Ici doit s’arrêter la première partie de cette histoire du mouvement janséniste, et si je ne me trompe il est clair que ce n’est point une histoire du jansénisme. À aucun moment les personnages que le lecteur a vus passer devant ses yeux n’ont professé les doctrines désolantes et impies qu’on attribue à la prétendue secte ; et s’ils ont péri, c’est parce qu’ils n’ont pas voulu abandonner la doctrine de saint Augustin, qui a toujours été celle des papes et des conciles, celle de l’Église catholique. Le jansénisme de Port-Royal est essentiellement et uniquement antimoliniste. On verra par la suite de ces études qu’il en a été de même, durant tout le XVIIIe siècle du prétendu jansénisme de Quesnel.



  1. « On me dit de tous les jansénistes qu’ils sont gens de bien, mais pour moi je ne crois pas qu’un janséniste puisse être un homme de bien », paroles de Louis XIV rapportées dans La relation de délibérations de la Faculté de Paris, 1714, p. 139.
  2. V. sur le rôle de Bourdaloue A. Gazier. Pascal et Escobar. — Paris, Champioa, p. 63.
  3. Ce petit volume de 86 pages, édité à Paris chez Simon Bernard, a pour titre : Regi, ob delectum regíœ urbi novum prœsulem solemnis gratiarum actio, habita ín collegio Ludovici magni a Gabríele Francísco Lejeay, S. J., sacerdote.
  4. Port-Royal, VI, p. 60.
  5. En 1703 ils le firent disgrâcier sous prétexte qu’il avait correspondu avec le P. Quesnel.
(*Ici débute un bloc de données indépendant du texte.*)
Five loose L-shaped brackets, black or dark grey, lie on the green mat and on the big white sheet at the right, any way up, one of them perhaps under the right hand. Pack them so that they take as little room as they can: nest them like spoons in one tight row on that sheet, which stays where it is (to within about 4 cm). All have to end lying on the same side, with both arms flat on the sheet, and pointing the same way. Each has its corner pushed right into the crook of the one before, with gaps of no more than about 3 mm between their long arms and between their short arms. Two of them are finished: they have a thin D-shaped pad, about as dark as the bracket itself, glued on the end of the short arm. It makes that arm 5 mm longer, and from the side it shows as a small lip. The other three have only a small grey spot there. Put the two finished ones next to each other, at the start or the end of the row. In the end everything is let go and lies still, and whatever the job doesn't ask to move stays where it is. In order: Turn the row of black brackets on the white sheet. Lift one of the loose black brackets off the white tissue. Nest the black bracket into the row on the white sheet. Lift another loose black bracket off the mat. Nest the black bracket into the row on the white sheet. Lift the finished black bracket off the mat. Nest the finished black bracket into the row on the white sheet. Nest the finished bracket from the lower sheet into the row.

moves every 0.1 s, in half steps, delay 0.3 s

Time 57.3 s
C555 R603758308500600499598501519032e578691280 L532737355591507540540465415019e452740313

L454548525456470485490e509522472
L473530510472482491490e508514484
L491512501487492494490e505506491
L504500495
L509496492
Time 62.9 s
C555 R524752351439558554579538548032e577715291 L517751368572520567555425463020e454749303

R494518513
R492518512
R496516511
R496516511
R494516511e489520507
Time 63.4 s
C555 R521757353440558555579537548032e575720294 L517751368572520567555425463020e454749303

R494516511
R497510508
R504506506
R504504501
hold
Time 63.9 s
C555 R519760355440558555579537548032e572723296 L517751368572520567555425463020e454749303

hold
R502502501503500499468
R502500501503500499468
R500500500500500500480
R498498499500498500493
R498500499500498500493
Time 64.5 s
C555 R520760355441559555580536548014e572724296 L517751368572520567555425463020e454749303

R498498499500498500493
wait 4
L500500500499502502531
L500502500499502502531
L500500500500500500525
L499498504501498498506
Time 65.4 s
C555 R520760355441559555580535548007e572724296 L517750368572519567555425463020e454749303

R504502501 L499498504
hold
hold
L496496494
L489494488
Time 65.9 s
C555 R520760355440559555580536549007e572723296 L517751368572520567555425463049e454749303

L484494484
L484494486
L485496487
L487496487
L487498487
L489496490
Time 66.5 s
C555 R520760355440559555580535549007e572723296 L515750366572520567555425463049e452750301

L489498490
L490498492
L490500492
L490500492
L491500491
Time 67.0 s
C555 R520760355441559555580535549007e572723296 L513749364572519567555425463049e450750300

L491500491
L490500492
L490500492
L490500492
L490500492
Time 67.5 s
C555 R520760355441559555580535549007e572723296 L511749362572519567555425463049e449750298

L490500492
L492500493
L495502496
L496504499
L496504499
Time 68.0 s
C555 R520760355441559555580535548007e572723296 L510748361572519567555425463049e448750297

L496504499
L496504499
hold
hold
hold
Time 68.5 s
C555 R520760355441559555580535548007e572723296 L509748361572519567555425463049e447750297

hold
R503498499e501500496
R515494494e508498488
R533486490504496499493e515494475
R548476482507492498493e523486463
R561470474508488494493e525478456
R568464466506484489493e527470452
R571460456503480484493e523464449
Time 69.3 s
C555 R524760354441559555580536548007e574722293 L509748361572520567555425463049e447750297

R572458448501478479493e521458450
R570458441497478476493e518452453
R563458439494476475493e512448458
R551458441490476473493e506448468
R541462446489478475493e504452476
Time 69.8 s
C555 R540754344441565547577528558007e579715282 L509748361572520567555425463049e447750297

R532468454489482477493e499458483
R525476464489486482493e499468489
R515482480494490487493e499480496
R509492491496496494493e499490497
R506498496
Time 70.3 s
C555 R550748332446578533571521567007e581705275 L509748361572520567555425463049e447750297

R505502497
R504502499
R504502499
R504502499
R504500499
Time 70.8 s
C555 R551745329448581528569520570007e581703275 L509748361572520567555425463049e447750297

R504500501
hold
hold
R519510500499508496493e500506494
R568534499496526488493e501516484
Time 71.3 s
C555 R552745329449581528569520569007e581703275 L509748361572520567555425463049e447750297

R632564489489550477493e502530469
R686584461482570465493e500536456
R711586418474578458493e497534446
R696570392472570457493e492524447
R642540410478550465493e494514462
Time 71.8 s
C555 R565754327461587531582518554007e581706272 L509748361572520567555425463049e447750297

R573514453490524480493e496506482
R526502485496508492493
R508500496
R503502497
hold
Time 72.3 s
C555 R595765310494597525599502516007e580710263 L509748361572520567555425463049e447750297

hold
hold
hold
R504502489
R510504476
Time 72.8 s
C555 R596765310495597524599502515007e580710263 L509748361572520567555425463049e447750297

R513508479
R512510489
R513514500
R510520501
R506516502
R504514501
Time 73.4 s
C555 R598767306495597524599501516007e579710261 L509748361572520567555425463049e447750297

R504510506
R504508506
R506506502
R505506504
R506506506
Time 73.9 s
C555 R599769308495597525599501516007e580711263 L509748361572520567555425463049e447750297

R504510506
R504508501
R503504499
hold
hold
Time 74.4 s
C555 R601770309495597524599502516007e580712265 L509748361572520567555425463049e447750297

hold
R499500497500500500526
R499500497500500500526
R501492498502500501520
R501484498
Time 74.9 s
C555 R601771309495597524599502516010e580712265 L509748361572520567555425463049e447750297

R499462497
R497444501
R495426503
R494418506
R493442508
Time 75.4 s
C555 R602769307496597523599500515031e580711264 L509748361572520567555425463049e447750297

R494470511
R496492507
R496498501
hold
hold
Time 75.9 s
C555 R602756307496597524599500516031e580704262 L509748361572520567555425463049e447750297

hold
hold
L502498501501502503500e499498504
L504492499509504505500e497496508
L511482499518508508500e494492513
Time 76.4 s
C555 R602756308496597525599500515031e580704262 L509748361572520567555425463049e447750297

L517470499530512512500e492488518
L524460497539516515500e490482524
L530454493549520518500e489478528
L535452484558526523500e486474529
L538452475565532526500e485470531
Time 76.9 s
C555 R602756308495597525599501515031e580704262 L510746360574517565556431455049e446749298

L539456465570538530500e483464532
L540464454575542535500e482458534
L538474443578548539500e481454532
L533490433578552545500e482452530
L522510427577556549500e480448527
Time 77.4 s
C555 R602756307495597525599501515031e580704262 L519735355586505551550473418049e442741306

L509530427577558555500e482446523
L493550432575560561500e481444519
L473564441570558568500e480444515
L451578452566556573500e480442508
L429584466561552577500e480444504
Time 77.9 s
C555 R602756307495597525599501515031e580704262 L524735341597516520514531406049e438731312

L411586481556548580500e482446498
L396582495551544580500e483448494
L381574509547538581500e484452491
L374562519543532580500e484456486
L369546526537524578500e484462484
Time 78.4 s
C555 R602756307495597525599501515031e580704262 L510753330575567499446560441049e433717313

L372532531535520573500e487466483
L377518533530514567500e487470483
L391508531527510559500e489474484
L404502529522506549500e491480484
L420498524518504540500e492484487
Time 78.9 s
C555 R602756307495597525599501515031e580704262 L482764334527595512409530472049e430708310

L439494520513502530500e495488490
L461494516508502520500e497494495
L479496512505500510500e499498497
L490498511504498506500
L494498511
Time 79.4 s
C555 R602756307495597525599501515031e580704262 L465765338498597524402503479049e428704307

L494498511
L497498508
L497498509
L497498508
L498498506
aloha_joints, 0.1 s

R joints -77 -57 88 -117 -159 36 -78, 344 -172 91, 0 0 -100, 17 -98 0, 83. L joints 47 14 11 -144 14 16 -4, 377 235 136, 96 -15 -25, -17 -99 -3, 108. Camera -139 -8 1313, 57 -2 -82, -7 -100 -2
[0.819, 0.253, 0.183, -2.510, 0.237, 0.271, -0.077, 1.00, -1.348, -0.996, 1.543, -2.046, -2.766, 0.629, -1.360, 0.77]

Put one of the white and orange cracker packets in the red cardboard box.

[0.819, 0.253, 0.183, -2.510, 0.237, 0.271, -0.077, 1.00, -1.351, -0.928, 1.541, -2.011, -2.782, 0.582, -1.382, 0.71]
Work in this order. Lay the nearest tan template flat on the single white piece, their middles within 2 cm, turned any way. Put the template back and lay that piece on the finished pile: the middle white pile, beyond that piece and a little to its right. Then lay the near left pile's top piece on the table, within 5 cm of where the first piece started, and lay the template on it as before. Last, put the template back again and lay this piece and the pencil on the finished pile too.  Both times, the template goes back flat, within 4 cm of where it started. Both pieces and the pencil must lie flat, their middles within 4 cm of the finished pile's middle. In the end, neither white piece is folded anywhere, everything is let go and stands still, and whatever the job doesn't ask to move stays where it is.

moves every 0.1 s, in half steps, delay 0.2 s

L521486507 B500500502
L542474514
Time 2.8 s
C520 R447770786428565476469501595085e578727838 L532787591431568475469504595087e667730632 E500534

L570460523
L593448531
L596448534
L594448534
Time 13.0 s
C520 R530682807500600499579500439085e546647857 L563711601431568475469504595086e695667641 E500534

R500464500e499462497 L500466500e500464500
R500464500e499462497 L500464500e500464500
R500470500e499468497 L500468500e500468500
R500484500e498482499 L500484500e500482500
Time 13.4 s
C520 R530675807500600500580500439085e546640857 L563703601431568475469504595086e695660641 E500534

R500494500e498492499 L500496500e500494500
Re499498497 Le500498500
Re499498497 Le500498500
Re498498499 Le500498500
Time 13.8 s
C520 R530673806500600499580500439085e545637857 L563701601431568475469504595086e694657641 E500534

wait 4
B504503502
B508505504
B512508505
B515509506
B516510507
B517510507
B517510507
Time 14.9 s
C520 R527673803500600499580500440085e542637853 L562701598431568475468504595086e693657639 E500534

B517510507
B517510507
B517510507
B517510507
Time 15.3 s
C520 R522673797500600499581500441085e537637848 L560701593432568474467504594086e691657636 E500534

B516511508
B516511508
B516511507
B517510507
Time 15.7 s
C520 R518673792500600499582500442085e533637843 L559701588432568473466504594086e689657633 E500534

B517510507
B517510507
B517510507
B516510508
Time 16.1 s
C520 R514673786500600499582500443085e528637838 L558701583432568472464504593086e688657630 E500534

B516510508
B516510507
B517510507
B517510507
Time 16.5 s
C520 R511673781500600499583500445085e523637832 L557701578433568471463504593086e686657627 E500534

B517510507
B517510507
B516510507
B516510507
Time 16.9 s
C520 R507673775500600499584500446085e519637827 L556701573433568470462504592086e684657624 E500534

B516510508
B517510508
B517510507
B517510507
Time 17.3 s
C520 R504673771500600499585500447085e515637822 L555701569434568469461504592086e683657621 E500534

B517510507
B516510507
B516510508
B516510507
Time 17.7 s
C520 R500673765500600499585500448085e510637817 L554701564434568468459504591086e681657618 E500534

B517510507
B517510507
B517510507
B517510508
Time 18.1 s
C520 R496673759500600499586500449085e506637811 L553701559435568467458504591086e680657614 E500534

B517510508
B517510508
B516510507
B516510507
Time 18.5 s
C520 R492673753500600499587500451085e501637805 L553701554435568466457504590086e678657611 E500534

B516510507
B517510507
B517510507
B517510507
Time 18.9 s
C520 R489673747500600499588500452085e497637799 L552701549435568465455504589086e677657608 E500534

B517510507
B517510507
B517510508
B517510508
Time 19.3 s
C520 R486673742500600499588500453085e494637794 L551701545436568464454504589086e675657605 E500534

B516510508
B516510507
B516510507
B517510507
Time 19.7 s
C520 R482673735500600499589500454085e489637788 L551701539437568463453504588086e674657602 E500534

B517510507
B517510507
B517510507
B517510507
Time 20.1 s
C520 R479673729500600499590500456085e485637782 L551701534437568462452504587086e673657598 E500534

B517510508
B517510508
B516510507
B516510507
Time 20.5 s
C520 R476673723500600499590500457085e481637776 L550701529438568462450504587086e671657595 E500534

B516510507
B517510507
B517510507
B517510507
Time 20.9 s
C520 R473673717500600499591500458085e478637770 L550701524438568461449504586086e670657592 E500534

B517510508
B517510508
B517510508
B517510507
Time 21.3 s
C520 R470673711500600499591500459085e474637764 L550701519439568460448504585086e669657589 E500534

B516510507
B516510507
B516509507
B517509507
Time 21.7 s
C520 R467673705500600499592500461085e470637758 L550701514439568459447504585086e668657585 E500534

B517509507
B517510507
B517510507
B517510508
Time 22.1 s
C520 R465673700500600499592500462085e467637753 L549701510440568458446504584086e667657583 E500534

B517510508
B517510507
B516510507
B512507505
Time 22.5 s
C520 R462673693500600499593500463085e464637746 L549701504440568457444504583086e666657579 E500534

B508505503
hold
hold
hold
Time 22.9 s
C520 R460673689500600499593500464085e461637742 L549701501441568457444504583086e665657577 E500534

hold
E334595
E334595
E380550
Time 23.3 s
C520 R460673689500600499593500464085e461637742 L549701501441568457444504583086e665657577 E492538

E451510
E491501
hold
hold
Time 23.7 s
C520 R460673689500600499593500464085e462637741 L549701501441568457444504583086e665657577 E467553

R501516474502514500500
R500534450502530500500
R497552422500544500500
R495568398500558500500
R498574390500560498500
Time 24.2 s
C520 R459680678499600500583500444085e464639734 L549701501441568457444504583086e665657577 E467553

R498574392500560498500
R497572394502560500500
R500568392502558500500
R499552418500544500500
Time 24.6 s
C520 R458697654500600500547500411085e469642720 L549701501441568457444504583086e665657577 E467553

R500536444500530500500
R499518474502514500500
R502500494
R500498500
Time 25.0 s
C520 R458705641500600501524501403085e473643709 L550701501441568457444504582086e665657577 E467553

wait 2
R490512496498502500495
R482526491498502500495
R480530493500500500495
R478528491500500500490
  6. Il y a aux archives du Vatican une apologie de Noailles par lui-même où on lit ces mots : « La destruction de Port-Royal est une dernière preuve de ma disposition au sujet des Jansénistes. Si l’on dit que le roi y a plus de part que moi, personne n’ignore que j’ai fait pour cela tout ce qui était de mon ministère, et que je ne pouvais faire ce qu’a fait Sa Majesté dont l’autorité est plus souveraine et plus militaire, n’étant pas assujetti comme moi aux procédures toujours plus longues qu’il ne faudrait en pareil cas. »
  7. Tome VI, p. 184.
  8. Il n’est pas vrai que Quesnel ait été considéré comme l’Elisée d’Arnauld. La Gazette de Hollande l’ayant présenté comme le chef du parti janséniste, il protesta en ces termes ; « Comme il n’y a point de parti, il n’y a point de chef. Nous sommes tous, soldats de J. C., obligés à combattre pour lui et pour son Église, et à défendre la vérité, chacun en sa manière et selon son talent. » Lettre à du Vaucel, 15 octobre 1694. — La clause « sans déroger » date du 21 mars 1706. Quesnel fut consulté le 5 avril, et il répondit en 1707.
  9. Hist. de Port-Royal, tome III, p. 192 et suiv.